10. The disentangled system (110) as claimed in claim 9, wherein, when the linearized constituency parse tree is not converted for low-resource natural languages, the sentence is directly passed to the syntactic encoder with auxiliary loss functions for disentanglement.

11. The disentangled system (110) as claimed in claim 9, wherein the transliteration and pseudo translation are performed to adjust the syntactic encoder to alignment loss for the new language, by building on a historical knowledge of a known language, and a related language.

12. The disentangled system (110) as claimed in claim 9, wherein the semantic information is held constant as the representation is already language invariant, which is used to reconstruct a sentence in the new language by learning respective syntactic information of the new language.

13. The disentangled system (110) as claimed in claim 9, wherein the auxiliary loss functions are based on marginal log-likelihood cross-lingual reconstruction and posterior distribution in the known language.
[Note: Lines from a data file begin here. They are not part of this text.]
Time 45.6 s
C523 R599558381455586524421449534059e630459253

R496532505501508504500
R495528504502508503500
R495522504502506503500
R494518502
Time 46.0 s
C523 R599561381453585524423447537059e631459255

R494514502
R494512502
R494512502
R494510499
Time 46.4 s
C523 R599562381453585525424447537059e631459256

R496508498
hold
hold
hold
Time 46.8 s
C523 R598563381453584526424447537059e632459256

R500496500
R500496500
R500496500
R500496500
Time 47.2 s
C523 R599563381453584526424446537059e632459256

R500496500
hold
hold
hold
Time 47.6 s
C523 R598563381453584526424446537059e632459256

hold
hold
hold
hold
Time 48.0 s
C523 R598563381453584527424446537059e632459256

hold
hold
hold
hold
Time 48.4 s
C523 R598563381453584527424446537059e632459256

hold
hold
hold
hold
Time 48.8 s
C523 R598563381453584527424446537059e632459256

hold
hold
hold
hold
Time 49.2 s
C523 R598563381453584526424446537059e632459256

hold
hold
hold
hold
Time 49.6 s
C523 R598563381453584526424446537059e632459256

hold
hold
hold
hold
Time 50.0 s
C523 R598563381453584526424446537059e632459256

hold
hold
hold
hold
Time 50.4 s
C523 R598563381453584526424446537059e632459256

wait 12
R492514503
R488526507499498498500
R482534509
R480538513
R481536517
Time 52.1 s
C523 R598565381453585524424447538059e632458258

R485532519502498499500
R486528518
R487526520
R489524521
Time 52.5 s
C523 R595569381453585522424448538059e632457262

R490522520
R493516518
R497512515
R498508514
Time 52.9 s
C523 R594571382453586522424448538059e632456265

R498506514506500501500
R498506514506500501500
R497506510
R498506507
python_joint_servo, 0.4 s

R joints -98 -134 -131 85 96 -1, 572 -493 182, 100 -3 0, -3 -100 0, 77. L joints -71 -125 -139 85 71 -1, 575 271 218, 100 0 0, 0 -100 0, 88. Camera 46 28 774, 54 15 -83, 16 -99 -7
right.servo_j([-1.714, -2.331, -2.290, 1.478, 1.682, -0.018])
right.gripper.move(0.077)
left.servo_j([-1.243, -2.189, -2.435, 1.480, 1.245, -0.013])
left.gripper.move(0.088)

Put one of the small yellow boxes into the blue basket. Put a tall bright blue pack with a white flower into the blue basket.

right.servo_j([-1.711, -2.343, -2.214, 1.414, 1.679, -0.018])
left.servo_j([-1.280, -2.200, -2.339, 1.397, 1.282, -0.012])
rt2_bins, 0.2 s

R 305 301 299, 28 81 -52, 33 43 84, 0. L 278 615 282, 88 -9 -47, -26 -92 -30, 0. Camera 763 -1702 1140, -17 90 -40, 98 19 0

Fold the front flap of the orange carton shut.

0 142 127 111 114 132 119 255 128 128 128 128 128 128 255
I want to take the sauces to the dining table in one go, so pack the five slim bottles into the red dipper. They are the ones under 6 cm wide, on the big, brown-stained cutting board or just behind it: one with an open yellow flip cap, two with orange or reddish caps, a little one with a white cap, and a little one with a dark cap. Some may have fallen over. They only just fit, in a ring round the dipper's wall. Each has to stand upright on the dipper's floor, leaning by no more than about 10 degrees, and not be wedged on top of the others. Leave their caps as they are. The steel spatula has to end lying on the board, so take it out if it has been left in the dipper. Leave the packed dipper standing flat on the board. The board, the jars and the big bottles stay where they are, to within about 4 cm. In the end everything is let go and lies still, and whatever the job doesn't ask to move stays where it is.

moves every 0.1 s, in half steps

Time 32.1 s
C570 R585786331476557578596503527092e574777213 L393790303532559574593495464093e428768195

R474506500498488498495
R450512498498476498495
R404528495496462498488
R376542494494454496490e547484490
14. The disentangled system (110) as claimed in claim 9, wherein the natural languages are suited using a modified attentive code position loss, wherein the natural languages are aligned using a syntactic attention mechanism.

15. The disentangled system (110) as claimed in claim 9, wherein, for the new language a specific linguistic rules/features, informs syntax adaptation, and semantic space is used to align conceptual understanding.

16. The disentangled system (110) as claimed in claim 9, wherein the disentangling semantic information is language invariant and the syntactic information is language-specific, which is based on a pre-trained cross-lingual language model.